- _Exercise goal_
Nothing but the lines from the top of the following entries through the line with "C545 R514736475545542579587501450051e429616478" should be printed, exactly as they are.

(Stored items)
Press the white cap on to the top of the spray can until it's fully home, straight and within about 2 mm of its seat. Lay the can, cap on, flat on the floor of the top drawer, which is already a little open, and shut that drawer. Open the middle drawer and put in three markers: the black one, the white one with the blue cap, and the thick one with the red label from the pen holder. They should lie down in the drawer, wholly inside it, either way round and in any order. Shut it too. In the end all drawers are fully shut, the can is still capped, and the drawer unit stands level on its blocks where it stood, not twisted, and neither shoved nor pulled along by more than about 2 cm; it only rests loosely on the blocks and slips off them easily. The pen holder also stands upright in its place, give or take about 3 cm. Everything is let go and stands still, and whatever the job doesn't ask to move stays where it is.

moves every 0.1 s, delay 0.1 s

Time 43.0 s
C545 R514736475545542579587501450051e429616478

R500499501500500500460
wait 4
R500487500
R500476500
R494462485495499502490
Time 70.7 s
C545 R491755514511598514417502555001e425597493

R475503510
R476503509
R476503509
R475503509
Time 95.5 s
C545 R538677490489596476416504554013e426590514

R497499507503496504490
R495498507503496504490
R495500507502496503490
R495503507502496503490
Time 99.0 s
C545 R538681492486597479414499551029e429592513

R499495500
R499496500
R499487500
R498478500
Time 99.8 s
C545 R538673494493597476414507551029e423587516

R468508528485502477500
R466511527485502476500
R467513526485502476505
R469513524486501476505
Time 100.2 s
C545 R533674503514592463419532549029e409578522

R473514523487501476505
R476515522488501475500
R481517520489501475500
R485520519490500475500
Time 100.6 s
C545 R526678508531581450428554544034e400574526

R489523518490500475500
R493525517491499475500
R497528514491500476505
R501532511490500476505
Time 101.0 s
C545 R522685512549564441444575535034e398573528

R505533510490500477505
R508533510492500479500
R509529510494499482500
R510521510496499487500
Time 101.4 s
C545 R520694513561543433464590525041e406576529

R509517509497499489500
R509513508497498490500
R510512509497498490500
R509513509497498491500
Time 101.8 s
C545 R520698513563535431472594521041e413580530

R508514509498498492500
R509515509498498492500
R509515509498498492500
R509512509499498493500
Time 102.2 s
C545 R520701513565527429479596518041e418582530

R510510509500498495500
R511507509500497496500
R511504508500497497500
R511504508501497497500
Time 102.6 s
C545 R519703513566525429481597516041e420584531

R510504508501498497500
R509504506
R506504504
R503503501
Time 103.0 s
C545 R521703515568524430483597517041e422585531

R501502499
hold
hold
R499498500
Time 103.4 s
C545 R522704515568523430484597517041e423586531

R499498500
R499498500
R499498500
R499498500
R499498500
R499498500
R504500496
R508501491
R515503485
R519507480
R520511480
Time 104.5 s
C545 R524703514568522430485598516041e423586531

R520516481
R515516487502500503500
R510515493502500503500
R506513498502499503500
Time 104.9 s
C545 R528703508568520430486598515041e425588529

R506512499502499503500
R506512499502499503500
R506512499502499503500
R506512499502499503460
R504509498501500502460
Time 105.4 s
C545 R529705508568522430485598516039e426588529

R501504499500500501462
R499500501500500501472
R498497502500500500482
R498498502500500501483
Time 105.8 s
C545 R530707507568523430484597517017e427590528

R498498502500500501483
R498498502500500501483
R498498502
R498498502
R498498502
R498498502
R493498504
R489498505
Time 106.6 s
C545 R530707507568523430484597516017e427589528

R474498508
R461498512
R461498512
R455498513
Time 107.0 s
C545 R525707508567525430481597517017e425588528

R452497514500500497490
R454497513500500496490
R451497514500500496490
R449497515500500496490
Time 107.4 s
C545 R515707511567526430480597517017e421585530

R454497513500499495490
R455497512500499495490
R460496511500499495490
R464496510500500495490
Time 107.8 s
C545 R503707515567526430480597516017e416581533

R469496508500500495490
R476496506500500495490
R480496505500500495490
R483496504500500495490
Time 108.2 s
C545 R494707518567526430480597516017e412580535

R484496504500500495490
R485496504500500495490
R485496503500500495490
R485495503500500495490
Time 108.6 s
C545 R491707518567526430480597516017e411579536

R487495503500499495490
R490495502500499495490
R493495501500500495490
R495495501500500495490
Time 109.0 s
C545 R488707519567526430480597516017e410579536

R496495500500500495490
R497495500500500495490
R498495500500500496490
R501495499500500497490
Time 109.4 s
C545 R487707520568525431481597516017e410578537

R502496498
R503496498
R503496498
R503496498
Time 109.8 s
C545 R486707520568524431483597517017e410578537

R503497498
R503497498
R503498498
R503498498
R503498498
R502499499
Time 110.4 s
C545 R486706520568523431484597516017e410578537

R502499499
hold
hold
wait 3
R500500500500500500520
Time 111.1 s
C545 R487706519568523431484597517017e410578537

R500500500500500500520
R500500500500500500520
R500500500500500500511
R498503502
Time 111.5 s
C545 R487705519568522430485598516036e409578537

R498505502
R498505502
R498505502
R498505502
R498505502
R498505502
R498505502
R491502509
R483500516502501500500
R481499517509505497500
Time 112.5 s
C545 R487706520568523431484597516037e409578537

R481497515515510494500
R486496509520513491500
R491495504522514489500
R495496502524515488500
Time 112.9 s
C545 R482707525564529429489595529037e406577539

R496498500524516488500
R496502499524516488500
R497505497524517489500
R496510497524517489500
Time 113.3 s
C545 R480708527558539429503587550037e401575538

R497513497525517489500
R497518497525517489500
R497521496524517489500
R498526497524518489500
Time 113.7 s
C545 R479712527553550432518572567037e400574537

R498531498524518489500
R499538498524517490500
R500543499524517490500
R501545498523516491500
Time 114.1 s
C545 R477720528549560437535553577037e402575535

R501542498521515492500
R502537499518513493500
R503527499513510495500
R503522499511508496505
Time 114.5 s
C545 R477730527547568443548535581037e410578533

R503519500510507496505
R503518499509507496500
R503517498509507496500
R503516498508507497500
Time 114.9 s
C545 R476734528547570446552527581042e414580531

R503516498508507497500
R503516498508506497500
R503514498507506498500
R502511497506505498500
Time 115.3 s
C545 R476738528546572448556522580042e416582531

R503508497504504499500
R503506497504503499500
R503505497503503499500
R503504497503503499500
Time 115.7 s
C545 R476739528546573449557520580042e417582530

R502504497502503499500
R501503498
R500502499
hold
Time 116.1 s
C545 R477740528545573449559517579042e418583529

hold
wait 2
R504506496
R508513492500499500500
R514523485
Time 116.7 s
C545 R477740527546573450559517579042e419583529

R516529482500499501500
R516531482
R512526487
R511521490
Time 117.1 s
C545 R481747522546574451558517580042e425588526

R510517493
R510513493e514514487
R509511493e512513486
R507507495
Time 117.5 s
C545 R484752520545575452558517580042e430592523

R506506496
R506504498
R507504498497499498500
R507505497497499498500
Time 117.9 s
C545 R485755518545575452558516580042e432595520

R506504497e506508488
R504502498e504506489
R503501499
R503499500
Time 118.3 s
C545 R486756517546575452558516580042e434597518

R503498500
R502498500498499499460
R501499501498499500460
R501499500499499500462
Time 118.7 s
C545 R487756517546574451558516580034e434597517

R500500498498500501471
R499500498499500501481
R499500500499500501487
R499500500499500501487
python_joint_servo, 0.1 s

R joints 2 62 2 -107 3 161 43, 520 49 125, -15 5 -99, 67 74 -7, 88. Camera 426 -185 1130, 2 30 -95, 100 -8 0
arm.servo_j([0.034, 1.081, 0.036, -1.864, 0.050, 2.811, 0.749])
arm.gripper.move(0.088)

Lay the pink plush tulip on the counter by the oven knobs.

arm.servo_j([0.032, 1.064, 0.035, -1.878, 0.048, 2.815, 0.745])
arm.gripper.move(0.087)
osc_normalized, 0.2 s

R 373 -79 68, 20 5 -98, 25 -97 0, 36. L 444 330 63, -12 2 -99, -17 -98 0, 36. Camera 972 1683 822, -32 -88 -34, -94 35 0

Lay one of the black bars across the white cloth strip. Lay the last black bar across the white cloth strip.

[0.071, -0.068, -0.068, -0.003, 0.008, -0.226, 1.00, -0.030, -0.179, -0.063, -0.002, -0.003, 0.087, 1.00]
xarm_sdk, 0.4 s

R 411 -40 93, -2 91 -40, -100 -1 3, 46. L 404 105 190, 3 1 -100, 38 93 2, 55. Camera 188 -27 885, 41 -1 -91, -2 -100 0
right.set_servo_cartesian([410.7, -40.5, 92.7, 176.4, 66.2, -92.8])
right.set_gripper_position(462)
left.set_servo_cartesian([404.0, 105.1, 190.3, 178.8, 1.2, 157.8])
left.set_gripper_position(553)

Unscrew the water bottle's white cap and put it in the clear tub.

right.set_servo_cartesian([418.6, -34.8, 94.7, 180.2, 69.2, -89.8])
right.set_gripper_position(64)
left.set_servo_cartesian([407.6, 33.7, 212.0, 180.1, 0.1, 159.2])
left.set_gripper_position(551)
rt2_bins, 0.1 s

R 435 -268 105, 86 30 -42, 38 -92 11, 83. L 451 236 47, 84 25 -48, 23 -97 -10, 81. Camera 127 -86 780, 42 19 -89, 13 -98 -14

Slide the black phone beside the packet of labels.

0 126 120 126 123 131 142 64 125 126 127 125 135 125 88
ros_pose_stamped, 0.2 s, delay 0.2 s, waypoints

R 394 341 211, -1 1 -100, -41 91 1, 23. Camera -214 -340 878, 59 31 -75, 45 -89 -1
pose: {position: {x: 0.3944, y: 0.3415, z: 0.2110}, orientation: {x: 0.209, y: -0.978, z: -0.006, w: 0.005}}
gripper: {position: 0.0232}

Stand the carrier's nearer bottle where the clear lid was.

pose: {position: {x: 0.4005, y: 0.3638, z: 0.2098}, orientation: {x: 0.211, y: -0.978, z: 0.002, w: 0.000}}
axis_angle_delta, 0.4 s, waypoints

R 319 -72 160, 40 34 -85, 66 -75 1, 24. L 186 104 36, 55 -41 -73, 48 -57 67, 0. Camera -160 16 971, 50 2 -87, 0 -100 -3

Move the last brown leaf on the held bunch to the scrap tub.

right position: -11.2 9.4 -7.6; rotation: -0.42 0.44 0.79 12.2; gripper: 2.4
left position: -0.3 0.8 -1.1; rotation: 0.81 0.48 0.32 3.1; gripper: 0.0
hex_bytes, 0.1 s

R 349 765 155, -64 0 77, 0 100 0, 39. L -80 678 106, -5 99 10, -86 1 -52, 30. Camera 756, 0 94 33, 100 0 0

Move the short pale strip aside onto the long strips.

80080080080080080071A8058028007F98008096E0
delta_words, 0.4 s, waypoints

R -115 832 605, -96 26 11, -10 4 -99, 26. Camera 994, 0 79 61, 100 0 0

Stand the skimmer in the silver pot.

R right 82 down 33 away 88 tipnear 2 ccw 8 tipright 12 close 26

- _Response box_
Press the white cap on to the top of the spray can until it's fully home, straight and within about 2 mm of its seat. Lay the can, cap on, flat on the floor of the top drawer, which is already a little open, and shut that drawer. Open the middle drawer and put in three markers: the black one, the white one with the blue cap, and the thick one with the red label from the pen holder. They should lie down in the drawer, wholly inside it, either way round and in any order. Shut it too. In the end all drawers are fully shut, the can is still capped, and the drawer unit stands level on its blocks where it stood, not twisted, and neither shoved nor pulled along by more than about 2 cm; it only rests loosely on the blocks and slips off them easily. The pen holder also stands upright in its place, give or take about 3 cm. Everything is let go and stands still, and whatever the job doesn't ask to move stays where it is.

moves every 0.1 s, delay 0.1 s

Time 43.0 s
C545 R514736475545542579587501450051e429616478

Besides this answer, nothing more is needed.